Open Access | Research Article | 28 December 2025
Enhancing UAV Security with GPS Spoofing and Jamming Anomaly Detection
1 Department of Information Management, National Dong Hwa University, Hualien 974301, Taiwan
2 Institute of Artificial Intelligence Innovation, National Yang Ming Chiao Tung University, Hsinchu 300093, Taiwan
* Corresponding Author: Kuo-Hui Yeh, [email protected]
ARK: ark:/57805/jrsc.2025.368867
Received: 21 October 2025, Accepted: 20 December 2025, Published: 28 December 2025  
Abstract
Unmanned aerial vehicles face GPS spoofing and jamming that can compromise navigation and safety. We present an anomaly detection method that achieves both high accuracy and interpretability, enabling UAV operators to understand why an alert is triggered, which enables timely responses and builds trust in autonomous detection systems operating in safety-critical environments. We use five classifiers, including XGBoost, Support Vector Machine, K-Nearest Neighbor, Random Forest, and Naive Bayes, trained on a UAV dataset containing 3622 samples for spoofing detection and 6445 for jamming detection made in PX4 and Gazebo with benign flight and attack cases. After feature scaling and reduction, XGBoost reaches F1 near 0.998 for both attacks and runs fast enough for small onboard computers.
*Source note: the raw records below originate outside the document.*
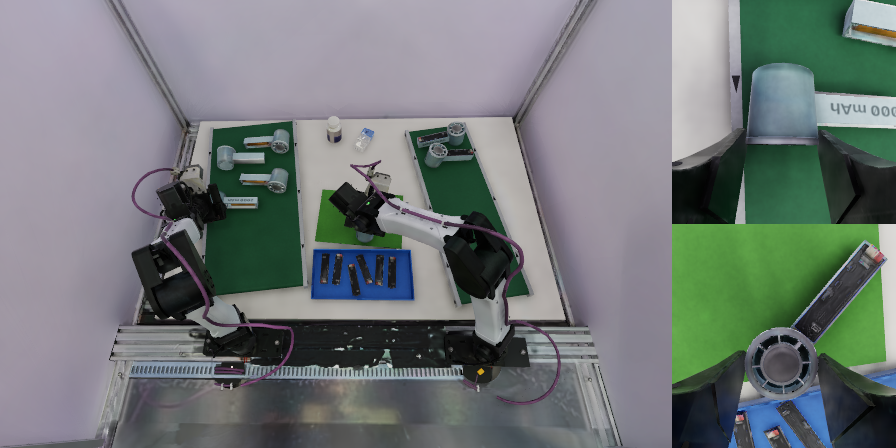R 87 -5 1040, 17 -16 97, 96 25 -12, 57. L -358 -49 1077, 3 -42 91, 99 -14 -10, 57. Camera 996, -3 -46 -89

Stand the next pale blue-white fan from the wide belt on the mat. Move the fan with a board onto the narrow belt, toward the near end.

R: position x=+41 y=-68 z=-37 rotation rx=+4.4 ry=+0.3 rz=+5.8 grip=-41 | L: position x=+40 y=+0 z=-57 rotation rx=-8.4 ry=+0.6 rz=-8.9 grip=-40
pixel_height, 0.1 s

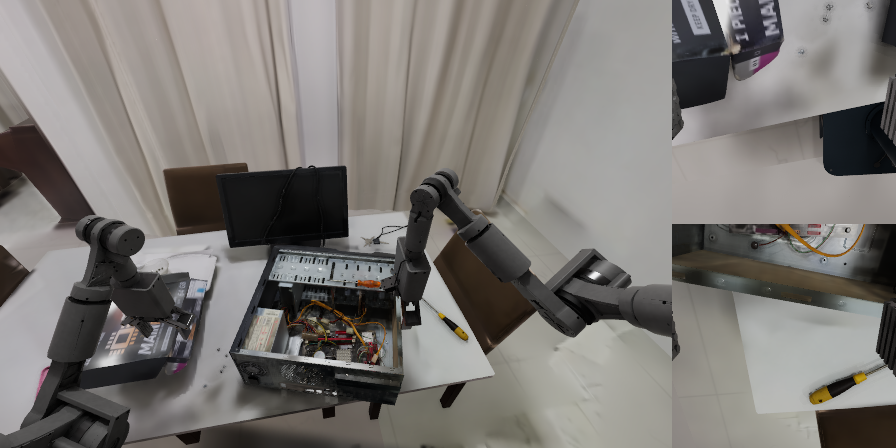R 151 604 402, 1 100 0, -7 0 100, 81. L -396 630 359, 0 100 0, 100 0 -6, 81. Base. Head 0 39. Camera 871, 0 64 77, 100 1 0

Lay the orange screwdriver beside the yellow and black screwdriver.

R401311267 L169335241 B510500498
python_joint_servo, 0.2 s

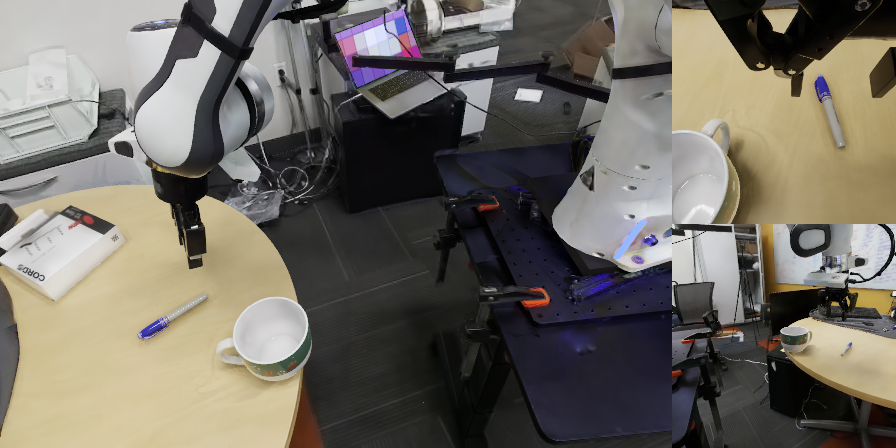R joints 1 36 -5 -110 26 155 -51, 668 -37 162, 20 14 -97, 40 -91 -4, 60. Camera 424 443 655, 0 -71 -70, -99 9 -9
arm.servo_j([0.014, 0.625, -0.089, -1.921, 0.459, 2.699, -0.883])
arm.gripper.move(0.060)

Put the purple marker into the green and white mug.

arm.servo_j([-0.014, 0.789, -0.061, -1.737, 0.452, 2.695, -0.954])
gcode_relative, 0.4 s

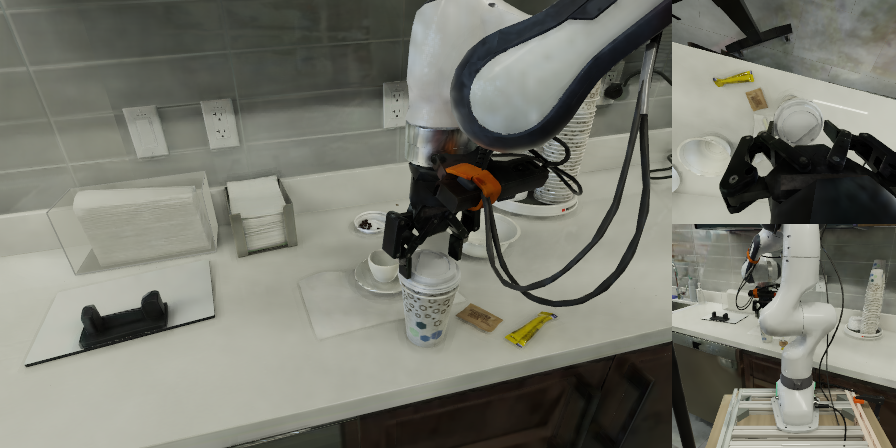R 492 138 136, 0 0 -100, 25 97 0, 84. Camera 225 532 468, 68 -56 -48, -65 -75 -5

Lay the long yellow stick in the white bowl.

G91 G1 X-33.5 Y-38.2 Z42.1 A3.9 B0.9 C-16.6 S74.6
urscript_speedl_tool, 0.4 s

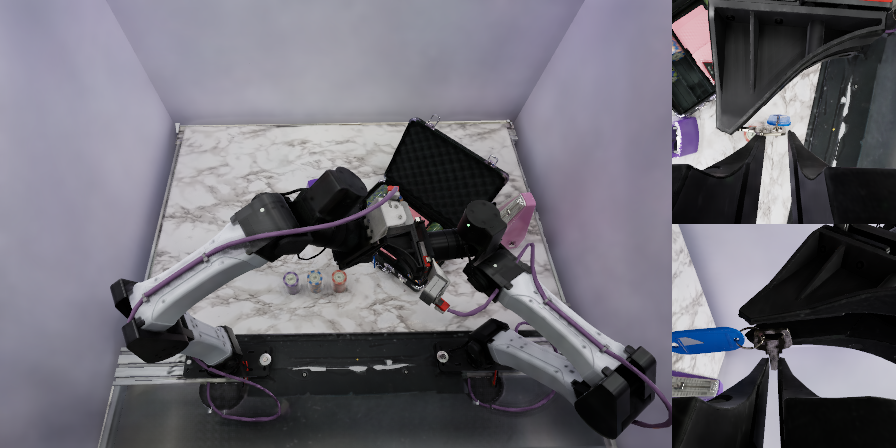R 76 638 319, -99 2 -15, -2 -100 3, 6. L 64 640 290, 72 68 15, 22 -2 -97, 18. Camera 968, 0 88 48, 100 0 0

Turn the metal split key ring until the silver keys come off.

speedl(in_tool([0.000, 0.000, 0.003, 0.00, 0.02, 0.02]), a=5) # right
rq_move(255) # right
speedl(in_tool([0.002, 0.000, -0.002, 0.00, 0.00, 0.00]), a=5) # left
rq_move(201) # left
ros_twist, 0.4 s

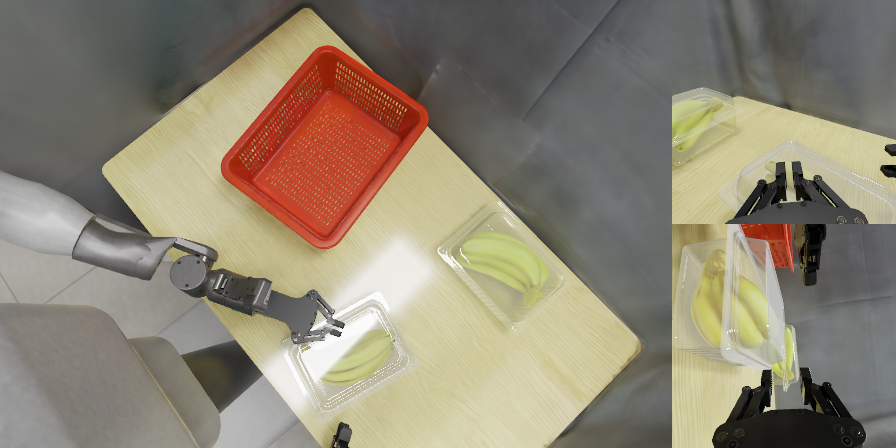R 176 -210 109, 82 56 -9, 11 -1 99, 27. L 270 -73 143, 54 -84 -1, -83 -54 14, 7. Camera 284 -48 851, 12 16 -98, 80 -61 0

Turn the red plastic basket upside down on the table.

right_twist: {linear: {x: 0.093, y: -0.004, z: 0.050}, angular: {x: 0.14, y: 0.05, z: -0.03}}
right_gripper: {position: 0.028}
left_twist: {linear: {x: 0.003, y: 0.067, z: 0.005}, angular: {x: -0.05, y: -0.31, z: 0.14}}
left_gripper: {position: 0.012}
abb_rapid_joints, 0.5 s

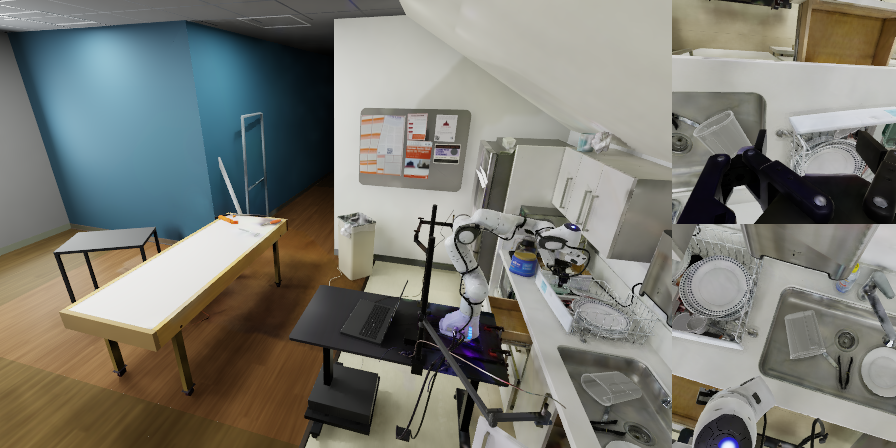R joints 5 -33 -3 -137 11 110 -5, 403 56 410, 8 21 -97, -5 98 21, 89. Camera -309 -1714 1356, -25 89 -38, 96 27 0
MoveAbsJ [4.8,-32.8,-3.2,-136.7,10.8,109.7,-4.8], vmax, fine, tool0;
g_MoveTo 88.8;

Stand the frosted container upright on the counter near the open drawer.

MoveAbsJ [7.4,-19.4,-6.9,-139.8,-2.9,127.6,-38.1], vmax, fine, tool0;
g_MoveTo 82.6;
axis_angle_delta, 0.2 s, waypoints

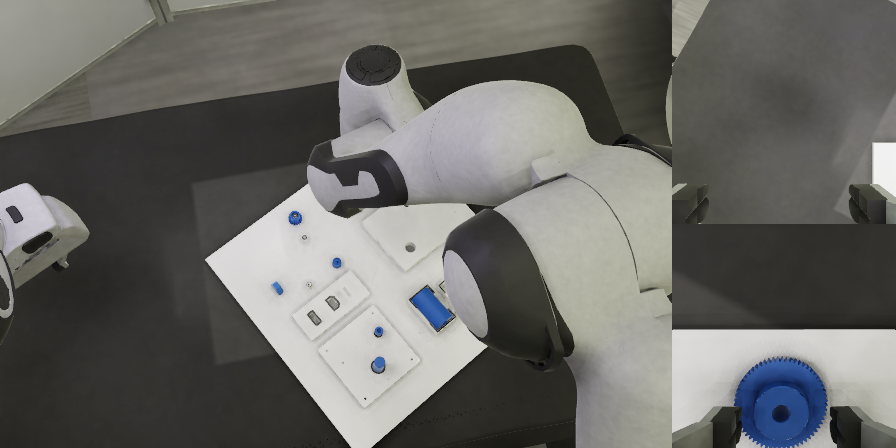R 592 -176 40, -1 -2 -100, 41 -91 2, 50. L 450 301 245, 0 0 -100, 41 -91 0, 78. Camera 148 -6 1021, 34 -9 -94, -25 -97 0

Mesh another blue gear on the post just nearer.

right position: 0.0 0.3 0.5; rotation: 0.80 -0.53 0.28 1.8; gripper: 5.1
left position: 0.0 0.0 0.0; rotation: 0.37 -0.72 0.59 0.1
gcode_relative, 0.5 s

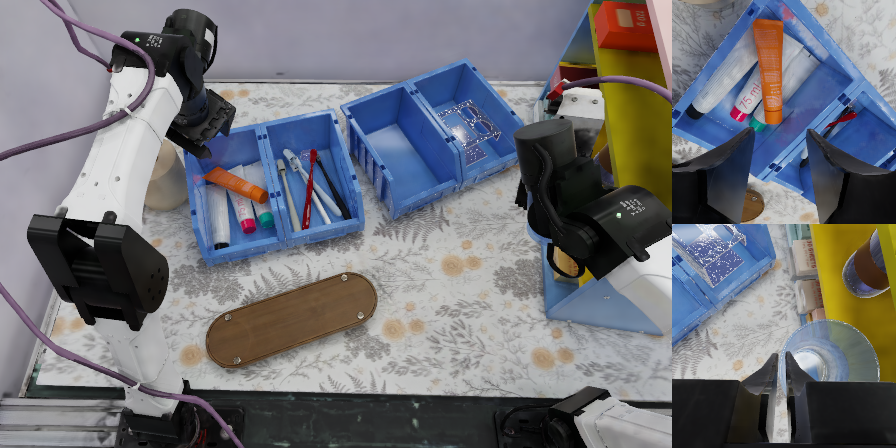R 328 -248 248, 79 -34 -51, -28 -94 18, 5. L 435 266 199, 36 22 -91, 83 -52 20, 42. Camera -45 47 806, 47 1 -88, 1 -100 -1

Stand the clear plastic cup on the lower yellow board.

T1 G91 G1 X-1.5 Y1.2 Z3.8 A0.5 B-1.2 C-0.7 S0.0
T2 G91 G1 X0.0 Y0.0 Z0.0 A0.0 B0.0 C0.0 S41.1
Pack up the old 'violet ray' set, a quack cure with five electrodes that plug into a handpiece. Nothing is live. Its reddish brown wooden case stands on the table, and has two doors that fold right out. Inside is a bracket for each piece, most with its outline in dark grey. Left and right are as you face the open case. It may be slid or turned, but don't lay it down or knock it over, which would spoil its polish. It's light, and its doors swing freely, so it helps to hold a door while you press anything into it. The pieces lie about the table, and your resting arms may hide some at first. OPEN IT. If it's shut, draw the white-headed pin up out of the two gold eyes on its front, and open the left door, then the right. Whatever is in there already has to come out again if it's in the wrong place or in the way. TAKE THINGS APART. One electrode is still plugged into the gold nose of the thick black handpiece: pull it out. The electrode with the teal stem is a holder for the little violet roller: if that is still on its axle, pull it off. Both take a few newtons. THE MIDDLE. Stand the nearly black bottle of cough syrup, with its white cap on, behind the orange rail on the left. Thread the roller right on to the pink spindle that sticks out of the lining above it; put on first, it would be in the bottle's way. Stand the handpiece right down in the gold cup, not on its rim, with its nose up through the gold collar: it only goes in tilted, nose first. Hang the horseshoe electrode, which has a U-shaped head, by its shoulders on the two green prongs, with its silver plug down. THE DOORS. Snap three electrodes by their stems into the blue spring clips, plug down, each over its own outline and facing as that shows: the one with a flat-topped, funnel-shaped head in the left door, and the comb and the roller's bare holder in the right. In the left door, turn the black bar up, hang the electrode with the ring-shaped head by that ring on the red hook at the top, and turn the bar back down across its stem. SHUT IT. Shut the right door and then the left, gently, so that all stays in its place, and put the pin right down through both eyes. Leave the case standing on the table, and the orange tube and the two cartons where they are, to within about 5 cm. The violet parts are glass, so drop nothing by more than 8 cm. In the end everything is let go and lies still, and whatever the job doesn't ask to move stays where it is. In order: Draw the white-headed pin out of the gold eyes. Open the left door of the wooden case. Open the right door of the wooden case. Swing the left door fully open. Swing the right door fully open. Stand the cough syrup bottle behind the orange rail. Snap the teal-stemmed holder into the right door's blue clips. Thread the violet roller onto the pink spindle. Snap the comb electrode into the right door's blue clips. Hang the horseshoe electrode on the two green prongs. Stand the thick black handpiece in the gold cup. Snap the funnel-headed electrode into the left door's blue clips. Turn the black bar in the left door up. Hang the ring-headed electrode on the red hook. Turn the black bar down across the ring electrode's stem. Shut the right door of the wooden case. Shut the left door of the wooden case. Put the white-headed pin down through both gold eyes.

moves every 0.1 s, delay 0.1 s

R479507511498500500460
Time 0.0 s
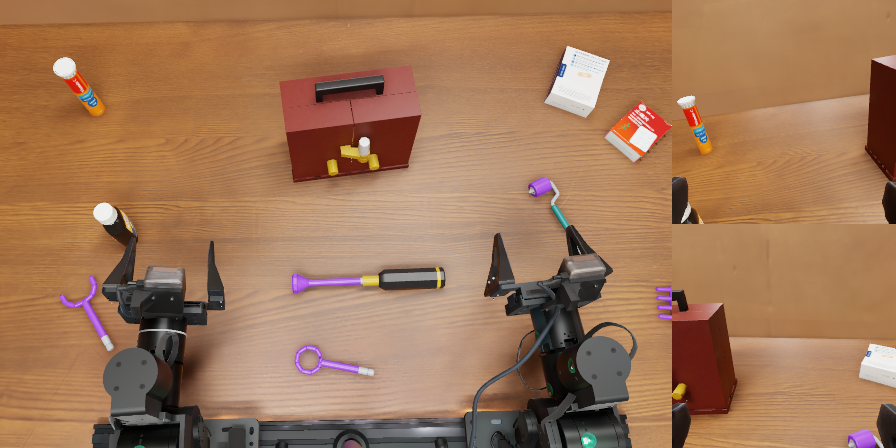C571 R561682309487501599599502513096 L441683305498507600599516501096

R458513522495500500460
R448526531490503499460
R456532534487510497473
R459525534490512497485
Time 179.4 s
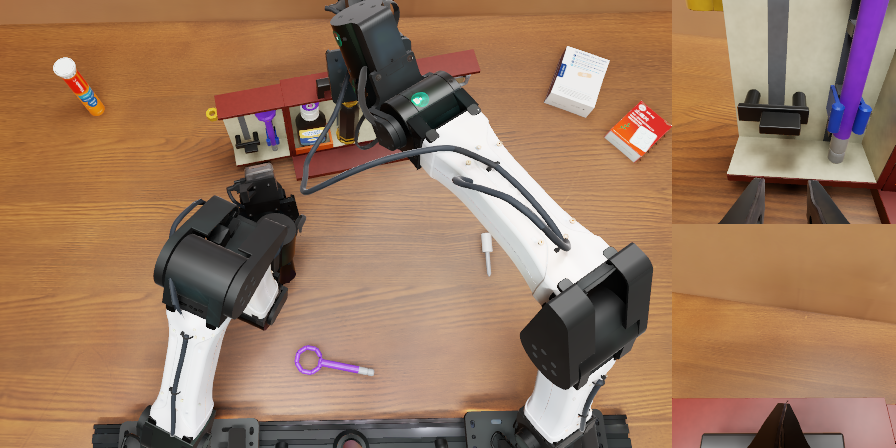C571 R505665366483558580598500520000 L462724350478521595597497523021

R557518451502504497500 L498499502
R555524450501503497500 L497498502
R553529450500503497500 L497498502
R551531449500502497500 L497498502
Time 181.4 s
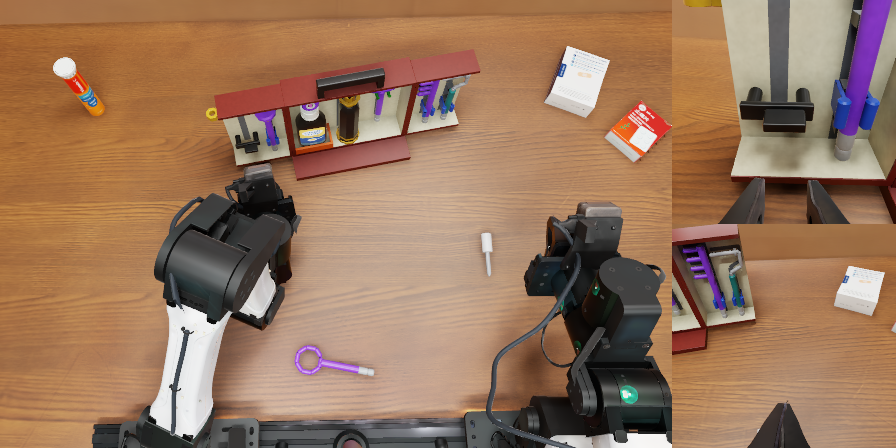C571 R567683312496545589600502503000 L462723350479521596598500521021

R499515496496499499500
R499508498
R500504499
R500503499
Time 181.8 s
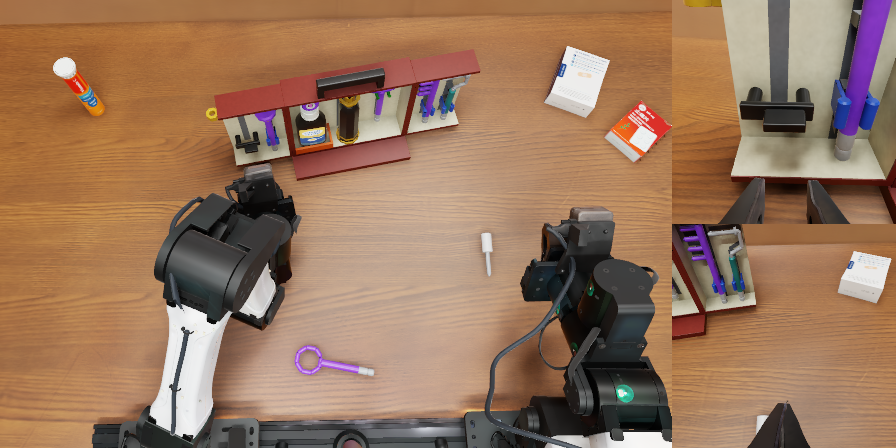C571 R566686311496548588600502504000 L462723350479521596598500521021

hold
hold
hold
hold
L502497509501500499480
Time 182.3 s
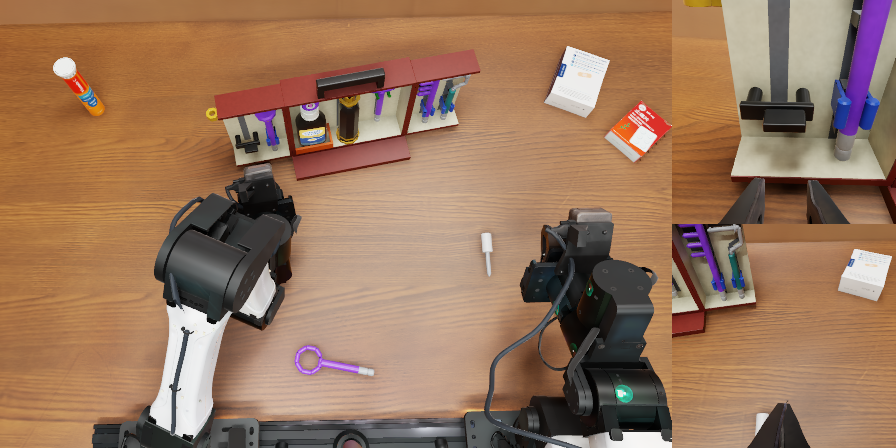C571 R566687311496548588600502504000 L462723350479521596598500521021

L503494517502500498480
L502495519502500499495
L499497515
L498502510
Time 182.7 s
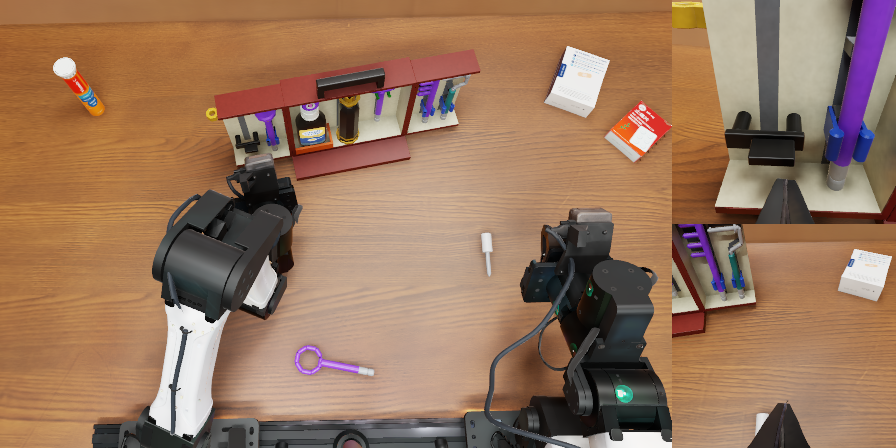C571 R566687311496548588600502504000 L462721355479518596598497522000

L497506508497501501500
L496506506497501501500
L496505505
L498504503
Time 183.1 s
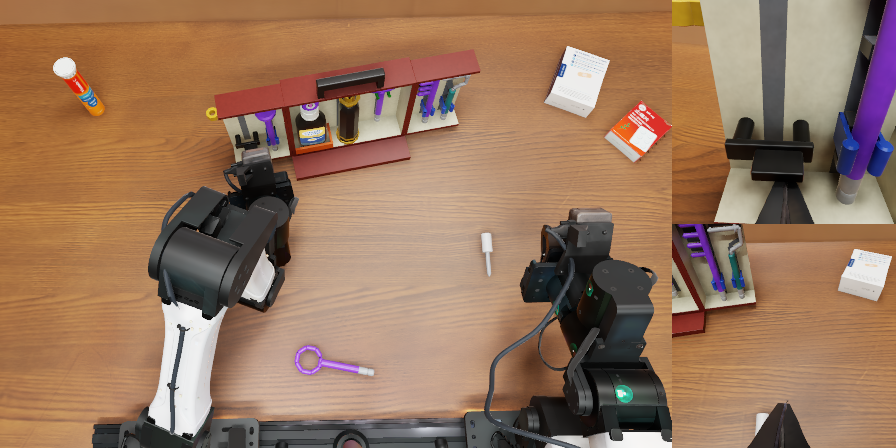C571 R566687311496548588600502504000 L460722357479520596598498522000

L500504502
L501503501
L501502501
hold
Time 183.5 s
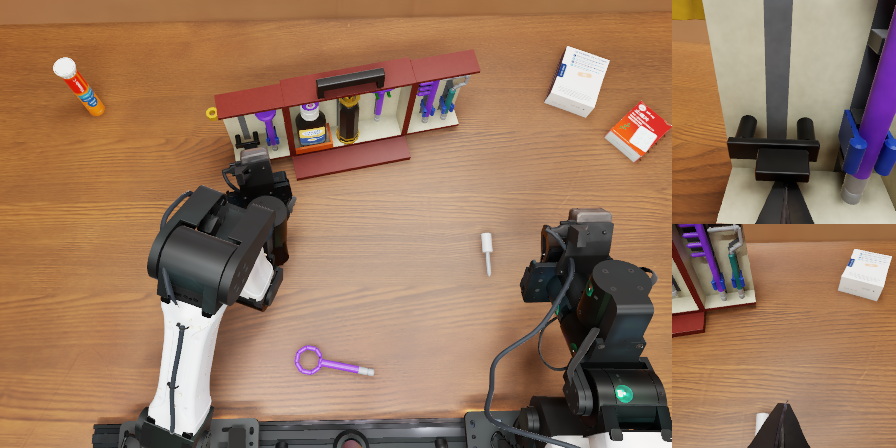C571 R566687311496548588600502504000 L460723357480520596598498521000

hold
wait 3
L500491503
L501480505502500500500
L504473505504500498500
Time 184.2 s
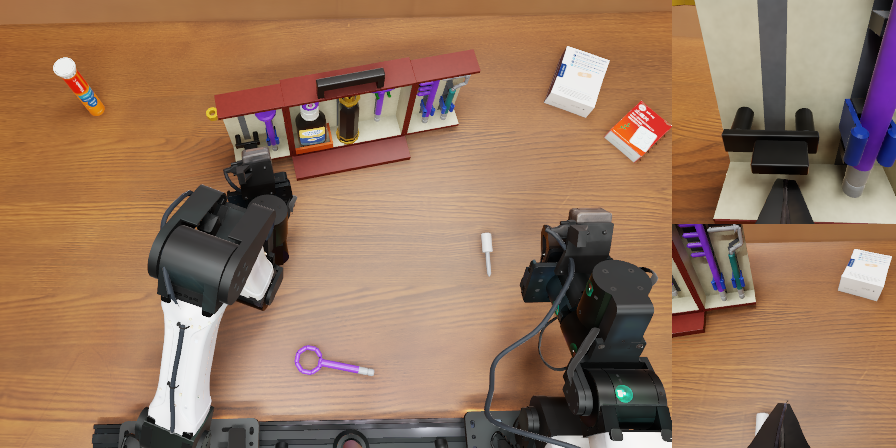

Our main goal is to explain what the models learn. We study feature importance in four ways using gain in XGBoost, impurity decrease in Random Forest, permutation tests for Support Vector Machine and K-Nearest Neighbor, and a closed form score for Naive Bayes. The results point to the same key signals across models. Spoofing shows up as position drift and a mismatch between speed and course. Jamming shows up as sharp growth in position and velocity errors and poor satellite geometry. These insights help operators watch the right signals and trust the alerts.

Graphical Abstract
Enhancing UAV Security with GPS Spoofing and Jamming Anomaly Detection

Keywords
anomaly detection
extreme gradient boosting (XGBoost)
network security
unmanned aerial vehicle (UAV)

Data Availability Statement
Data will be made available on request.

Funding
This work was supported in part by the National Science and Technology Council (NSTC), Taiwan, under Project NSTC 114-2622-E-A49-022, Project NSTC 114-2221-E-A49-210, Project NSTC 114-2634-F-011-002-MBK, and Project NSTC 114-2923-E-194-001-MY3; in part by the Hon Hai Research Institute, Taipei, Taiwan, under Project 114UA90042; in part by the Industry-Academia Innovation School, NYCU, Taiwan, under Project 113UC2N006.

Conflicts of Interest
The authors declare no conflicts of interest.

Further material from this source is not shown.